As a lover of the N900, I always felt sort of envious over the mapping support on Symbian. Maps on Maemo5 were like an early alpha build of Maps compared to what was on Symbian. This applied to a lot of apps available on the big brother platform. Everything Nokia supported on the N900 felt like it was under development, until it (very quickly) became abandoned. You had lots of enthusiastic coders and hackers, but nothing was ever consumer ready, and you couldn't really rely on any app to work when you really needed it. Switching to a Symbian phone wasn't an option either, because, well, Symbian. Let's not have that discussion here. You can read about my thoughts on S^3 here. The same feeling of apps being incomplete or not intended for serious use crept in every now and then on the N9 as well, although I must applaud companies that had full-heartedly placed their trust in the MeeGo-Harmattan platform and created fully functional, premium feeling apps for it. My biggest problem was always Nokia's own lack of effort towards the core social media apps and the simply lackluster browser. In Windows Phone (Mango) the browser is top class, it even gets around the Flash issue no problem by great media player integration as soon as a HTML5 website is spotted. Some people complain that the social media aspect of the built-in apps is lackluster, and that they end up installing a Twitter and Facebook client anyway. For me, Twitter works just fine and I'm not a big fan of Facebook. Thanks to Windows Phone's integrated Facebook features, though, I've never before been so up to date with my friends new pictures. For me pictures are the most fun part about Facebook! I've also noticed I spend more time looking at people's profiles when I want to re-establish contact with them. Feels suitable to do that when I'm on my phone.

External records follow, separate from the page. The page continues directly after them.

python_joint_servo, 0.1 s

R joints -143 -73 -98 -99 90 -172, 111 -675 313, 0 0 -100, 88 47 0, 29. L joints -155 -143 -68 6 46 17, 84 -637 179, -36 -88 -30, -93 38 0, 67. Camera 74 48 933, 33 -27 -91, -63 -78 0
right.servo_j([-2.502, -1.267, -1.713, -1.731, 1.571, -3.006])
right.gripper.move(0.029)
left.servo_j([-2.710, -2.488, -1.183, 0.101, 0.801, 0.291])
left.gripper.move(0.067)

Adopting a new mobile OS paradigm

Like mentioned, people complain that core apps are lacking in WP, but they're also the reason why it felt like a breath of fresh air after clutter-madness Android. Sure in the beginning I missed having all the apps I wanted on the device and sure I missed having alternatives for the Calendar app, for example. Windows Phone first appeared to me as incomplete. However, once I was forced out of this mindset, it felt quite pleasing that I was forced into working with only a few tools. This way calendar entries or settings were never lost when installing another app, and setting up the phone only takes 1 hour after a reflash. I can concentrate on things more important to me than adjusting my default e-mail, browser, and photo application “to be used when performing this action”. I always detested the “there’s an app for that” mentality that came with the iPhone. I want everything built-in, running smooth, always there. My #1 used feature on my Windows Phone device is the in-built instant messaging services. When I use the IM service, I feel like I’m back on my N900 again as SMS and IM are all integrated in the same app. I mean really, why should they be differentiated into separate apps?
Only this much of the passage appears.